Il futuro dei server Microsoft potrebbe presto esser sott’acqua. Un’affermazione che ha quantomeno del pittoresco, ma che invero rispecchia appieno le strategie e gli sforzi dell’azienda di Redmond, alle prese con un prototipo di un centro dati indipendente in grado di operare a centinaia di piedi sotto il livello del mare. L’obiettivo di fondo perseguito da Microsoft è quello di bloccare all’origine il non trascurabile calore generato dai server, così da ridurre al minimo ogni possibile loro impantanamento, certamente pregiudizievole per l’oramai affollata vita di Internet, imperniata di dati, mail, video in streaming e social network. Quale miglior idea dunque se non quella di posizionare i server Microsoft nelle fredde acque dell’oceano, magari di concerto ad una turbina od a qualche congegno capace di produrre e ad alimentare al tempo stesso il fabbisogno di energia.

La strategia di Microsoft prende il nome in codice di “Natick”, probabilmente curiosa a primo acchitto sebbene non l’unica in questa sfida del cloud: Facebook, ad esempio, ha costruito un datacenter a Lulea, in Svezia, mentre Google impiega l’acqua fredda del golfo di Finlandia per raffreddare il proprio server, collocato ad Hamina. Nel caso di Microsoft, tuttavia, l’intento sembra esser ancor più complicato ed affascinante, vista la collocazione dei propri datacenter dentro l’acqua. Per far questo, il colosso di Redmond ha addirittura rispolverato un personaggio tipico di Halo: Leona Philpot, che nel caso specifico rappresenta una capsula sigillata contenente alcuni server, installata ad un kilometro dalla costa sull’Oceano Pacifico; i lavori hanno assunto un ritmo sostenuto nel 2014, concludendosi alla fine dell’anno di riferimento.

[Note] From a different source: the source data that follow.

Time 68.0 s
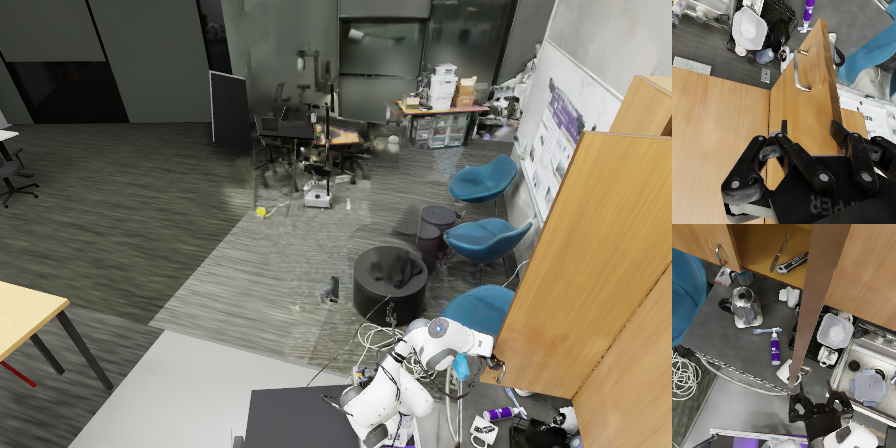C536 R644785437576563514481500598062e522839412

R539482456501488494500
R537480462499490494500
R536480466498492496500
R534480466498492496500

Microsoft tiene a precisare che la sua struttura (che dovrebbe restare in vita per un arco temporale di 20 anni, per poi esser riciclata) non porterà complicazioni nell’ambiente, allorché ha zero emissioni, non produce scorie e non surriscalda le acque. Project Natick è ancora nella fase di test, indi per cui bisognerà attender nuovi riscontri prima di capire la fattibilità di un suo impiego: collocare ad ogni modo i server Microsoft sott’acqua permetterebbe, secondo il pensiero di Redmond, di ridurre la latenza e di servire in modo efficace tutte le persone che vivono entro 200 kilometri dagli oceani, una fetta cospicua della popolazione mondiale a detta di Microsoft.

Con Natick, l’azienda vorrebbe altresì dimezzare il tempo di costruzione di nuovi datacenter, condensando l’ingente periodo di due anni in soli 90 giorni. Una idea radicale, quella snocciolata da Microsoft, che potrebbe però trovare ostacolo da parte degli attenti all’ambiente, malgrado le rassicurazioni di sorta. Ma la vera sfida è programmata per l’anno prossimo, allorquando in “quel” di Redmond si brinderá ad un nuovo epilogo del suo “sfruculiante” progetto, che gli ingegneri Microsoft hanno annunciato, dalle pagine del New York Times, esser tre volte più grande del primo datacenter sottomarino.